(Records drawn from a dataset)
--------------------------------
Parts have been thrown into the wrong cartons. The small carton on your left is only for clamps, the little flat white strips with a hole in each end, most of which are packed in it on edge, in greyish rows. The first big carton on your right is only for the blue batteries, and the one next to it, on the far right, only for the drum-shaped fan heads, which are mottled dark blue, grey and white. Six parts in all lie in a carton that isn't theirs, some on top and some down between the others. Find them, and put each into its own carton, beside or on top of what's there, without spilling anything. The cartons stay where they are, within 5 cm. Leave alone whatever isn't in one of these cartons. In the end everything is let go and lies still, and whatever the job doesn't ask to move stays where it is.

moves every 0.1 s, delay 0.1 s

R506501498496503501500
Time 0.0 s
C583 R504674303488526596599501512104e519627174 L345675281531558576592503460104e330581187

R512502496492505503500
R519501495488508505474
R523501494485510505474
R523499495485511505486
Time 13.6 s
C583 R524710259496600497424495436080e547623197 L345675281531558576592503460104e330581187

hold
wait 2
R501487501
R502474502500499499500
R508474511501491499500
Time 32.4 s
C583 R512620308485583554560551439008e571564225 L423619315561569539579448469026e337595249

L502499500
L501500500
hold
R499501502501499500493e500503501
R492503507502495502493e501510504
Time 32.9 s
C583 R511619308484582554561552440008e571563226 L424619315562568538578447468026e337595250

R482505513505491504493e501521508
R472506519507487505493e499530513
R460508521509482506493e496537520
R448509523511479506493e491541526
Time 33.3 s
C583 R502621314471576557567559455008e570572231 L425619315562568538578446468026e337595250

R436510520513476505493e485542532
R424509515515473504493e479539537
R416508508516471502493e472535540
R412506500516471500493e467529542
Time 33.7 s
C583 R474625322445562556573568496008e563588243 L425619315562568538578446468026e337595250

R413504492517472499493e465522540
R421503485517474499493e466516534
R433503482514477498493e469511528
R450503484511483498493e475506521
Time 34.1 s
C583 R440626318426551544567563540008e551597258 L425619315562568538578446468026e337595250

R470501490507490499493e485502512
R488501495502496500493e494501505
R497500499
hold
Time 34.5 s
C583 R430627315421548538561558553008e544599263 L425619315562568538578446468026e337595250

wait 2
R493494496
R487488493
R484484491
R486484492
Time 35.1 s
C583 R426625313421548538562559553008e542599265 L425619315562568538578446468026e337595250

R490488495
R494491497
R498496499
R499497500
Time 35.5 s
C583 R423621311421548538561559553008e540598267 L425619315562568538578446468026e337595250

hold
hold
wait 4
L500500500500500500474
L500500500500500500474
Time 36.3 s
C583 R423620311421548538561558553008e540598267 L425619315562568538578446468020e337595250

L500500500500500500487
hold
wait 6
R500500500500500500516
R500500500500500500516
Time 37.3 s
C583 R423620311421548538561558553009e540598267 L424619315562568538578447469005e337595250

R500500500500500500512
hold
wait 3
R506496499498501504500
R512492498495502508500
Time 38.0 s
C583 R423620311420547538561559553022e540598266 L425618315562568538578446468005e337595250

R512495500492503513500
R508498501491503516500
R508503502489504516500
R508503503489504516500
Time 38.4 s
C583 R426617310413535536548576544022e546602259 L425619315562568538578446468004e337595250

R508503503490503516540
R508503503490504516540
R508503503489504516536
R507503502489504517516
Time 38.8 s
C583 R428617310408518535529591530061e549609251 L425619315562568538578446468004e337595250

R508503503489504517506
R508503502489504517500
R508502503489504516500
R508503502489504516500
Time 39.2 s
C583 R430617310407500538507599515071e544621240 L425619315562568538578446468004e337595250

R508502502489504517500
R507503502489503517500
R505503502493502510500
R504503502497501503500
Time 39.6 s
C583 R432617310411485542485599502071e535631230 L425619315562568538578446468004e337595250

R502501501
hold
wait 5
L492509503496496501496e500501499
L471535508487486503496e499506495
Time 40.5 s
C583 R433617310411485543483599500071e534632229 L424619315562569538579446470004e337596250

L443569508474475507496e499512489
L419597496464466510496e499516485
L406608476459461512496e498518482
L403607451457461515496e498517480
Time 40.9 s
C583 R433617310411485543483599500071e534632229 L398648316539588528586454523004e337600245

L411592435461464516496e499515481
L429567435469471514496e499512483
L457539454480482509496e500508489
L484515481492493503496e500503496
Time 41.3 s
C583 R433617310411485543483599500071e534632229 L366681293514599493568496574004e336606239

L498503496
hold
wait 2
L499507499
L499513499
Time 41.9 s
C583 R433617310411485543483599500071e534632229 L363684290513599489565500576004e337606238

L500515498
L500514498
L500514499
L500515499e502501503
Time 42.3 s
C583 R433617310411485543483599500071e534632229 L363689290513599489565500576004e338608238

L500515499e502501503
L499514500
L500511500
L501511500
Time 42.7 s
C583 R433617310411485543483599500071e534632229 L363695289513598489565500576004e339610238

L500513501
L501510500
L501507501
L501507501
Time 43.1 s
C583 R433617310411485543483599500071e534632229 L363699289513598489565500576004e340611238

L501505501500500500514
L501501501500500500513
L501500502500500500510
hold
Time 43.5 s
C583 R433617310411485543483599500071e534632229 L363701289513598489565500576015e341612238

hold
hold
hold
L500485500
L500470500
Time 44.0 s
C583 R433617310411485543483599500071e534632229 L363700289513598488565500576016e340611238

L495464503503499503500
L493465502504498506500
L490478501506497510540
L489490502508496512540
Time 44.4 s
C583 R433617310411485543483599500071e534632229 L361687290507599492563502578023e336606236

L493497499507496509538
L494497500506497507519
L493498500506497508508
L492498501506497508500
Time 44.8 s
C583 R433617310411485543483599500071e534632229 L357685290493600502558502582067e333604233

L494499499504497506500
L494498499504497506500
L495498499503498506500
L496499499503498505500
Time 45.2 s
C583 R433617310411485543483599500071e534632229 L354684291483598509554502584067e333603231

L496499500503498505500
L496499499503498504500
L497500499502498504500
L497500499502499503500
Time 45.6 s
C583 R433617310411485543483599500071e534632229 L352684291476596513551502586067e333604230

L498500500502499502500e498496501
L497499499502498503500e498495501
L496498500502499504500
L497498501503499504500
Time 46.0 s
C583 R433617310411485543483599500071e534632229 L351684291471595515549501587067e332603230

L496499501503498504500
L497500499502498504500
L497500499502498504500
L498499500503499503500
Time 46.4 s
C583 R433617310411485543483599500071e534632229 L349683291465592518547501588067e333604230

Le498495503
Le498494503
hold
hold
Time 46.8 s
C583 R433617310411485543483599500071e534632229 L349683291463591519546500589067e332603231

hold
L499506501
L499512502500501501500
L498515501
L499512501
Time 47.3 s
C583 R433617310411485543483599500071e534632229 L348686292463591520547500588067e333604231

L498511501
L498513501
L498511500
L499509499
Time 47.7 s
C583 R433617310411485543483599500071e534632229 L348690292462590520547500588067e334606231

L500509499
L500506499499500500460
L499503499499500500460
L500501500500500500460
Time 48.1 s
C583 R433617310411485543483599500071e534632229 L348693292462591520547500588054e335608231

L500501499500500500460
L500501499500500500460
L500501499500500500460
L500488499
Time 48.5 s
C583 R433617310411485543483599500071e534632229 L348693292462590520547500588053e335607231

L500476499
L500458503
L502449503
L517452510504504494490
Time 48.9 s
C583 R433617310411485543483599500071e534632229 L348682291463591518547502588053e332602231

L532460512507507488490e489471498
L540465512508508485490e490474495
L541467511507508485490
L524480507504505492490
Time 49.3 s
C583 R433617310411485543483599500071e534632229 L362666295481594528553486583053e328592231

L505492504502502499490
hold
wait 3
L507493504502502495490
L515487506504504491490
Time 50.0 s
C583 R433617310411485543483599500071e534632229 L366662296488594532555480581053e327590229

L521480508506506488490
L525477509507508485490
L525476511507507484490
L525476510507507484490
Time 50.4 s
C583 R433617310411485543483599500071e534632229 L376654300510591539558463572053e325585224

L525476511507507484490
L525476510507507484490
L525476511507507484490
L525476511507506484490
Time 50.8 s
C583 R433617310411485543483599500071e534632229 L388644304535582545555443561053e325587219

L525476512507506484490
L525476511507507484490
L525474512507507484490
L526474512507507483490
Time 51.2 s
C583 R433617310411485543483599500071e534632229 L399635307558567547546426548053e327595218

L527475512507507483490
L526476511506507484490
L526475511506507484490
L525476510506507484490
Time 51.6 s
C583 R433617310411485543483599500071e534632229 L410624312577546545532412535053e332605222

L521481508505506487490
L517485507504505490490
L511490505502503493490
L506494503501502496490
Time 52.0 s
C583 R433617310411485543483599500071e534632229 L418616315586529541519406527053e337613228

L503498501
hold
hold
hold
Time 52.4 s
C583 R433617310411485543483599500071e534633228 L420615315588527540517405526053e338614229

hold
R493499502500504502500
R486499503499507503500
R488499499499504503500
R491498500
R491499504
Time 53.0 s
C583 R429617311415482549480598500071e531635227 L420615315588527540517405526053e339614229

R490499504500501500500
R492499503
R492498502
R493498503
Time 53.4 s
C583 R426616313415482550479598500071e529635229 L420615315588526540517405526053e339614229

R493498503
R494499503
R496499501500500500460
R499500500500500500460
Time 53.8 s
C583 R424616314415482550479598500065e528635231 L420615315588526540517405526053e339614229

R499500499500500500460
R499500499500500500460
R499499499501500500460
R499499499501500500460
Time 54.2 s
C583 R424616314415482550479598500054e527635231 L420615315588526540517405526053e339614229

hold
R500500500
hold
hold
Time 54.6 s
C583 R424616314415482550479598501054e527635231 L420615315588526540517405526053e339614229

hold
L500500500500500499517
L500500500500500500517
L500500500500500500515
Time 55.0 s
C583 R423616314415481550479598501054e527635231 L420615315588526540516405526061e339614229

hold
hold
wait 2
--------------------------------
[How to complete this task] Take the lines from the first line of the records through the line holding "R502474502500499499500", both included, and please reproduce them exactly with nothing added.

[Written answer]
Parts have been thrown into the wrong cartons. The small carton on your left is only for clamps, the little flat white strips with a hole in each end, most of which are packed in it on edge, in greyish rows. The first big carton on your right is only for the blue batteries, and the one next to it, on the far right, only for the drum-shaped fan heads, which are mottled dark blue, grey and white. Six parts in all lie in a carton that isn't theirs, some on top and some down between the others. Find them, and put each into its own carton, beside or on top of what's there, without spilling anything. The cartons stay where they are, within 5 cm. Leave alone whatever isn't in one of these cartons. In the end everything is let go and lies still, and whatever the job doesn't ask to move stays where it is.

moves every 0.1 s, delay 0.1 s

R506501498496503501500
Time 0.0 s
C583 R504674303488526596599501512104e519627174 L345675281531558576592503460104e330581187

R512502496492505503500
R519501495488508505474
R523501494485510505474
R523499495485511505486
Time 13.6 s
C583 R524710259496600497424495436080e547623197 L345675281531558576592503460104e330581187

hold
wait 2
R501487501
R502474502500499499500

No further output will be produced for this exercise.